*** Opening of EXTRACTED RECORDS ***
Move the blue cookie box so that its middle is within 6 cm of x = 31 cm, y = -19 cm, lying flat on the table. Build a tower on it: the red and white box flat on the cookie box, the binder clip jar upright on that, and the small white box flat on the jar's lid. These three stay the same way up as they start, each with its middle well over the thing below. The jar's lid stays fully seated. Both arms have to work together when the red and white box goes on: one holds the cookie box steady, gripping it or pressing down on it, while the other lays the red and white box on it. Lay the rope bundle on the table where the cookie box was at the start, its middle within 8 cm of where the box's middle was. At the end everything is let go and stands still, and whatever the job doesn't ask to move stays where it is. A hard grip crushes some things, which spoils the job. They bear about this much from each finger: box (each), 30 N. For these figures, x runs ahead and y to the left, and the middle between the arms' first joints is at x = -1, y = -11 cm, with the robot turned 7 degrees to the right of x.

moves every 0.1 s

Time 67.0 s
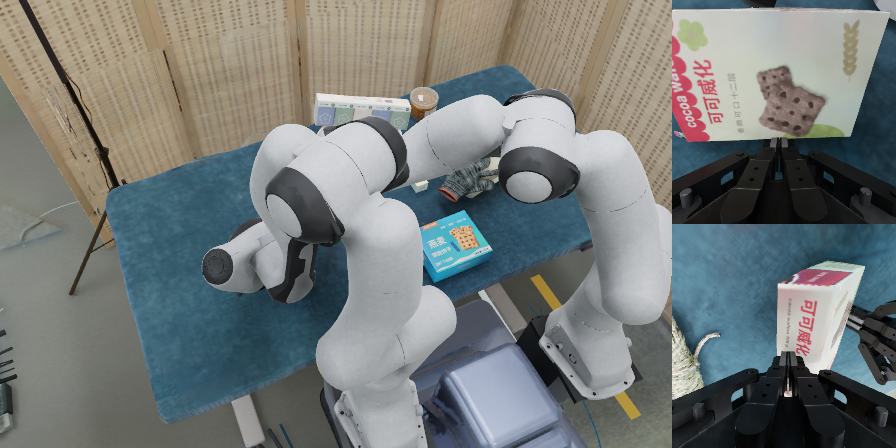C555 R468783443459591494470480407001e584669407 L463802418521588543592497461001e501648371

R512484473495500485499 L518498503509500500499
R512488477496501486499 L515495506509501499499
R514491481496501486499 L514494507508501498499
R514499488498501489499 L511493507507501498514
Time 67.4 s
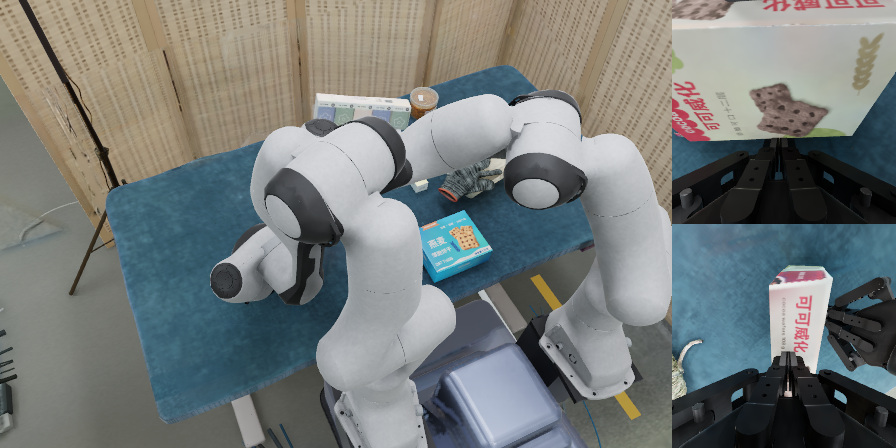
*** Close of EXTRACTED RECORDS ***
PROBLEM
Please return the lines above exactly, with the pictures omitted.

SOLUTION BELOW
Move the blue cookie box so that its middle is within 6 cm of x = 31 cm, y = -19 cm, lying flat on the table. Build a tower on it: the red and white box flat on the cookie box, the binder clip jar upright on that, and the small white box flat on the jar's lid. These three stay the same way up as they start, each with its middle well over the thing below. The jar's lid stays fully seated. Both arms have to work together when the red and white box goes on: one holds the cookie box steady, gripping it or pressing down on it, while the other lays the red and white box on it. Lay the rope bundle on the table where the cookie box was at the start, its middle within 8 cm of where the box's middle was. At the end everything is let go and stands still, and whatever the job doesn't ask to move stays where it is. A hard grip crushes some things, which spoils the job. They bear about this much from each finger: box (each), 30 N. For these figures, x runs ahead and y to the left, and the middle between the arms' first joints is at x = -1, y = -11 cm, with the robot turned 7 degrees to the right of x.

moves every 0.1 s

Time 67.0 s
C555 R468783443459591494470480407001e584669407 L463802418521588543592497461001e501648371

R512484473495500485499 L518498503509500500499
R512488477496501486499 L515495506509501499499
R514491481496501486499 L514494507508501498499
R514499488498501489499 L511493507507501498514
Time 67.4 s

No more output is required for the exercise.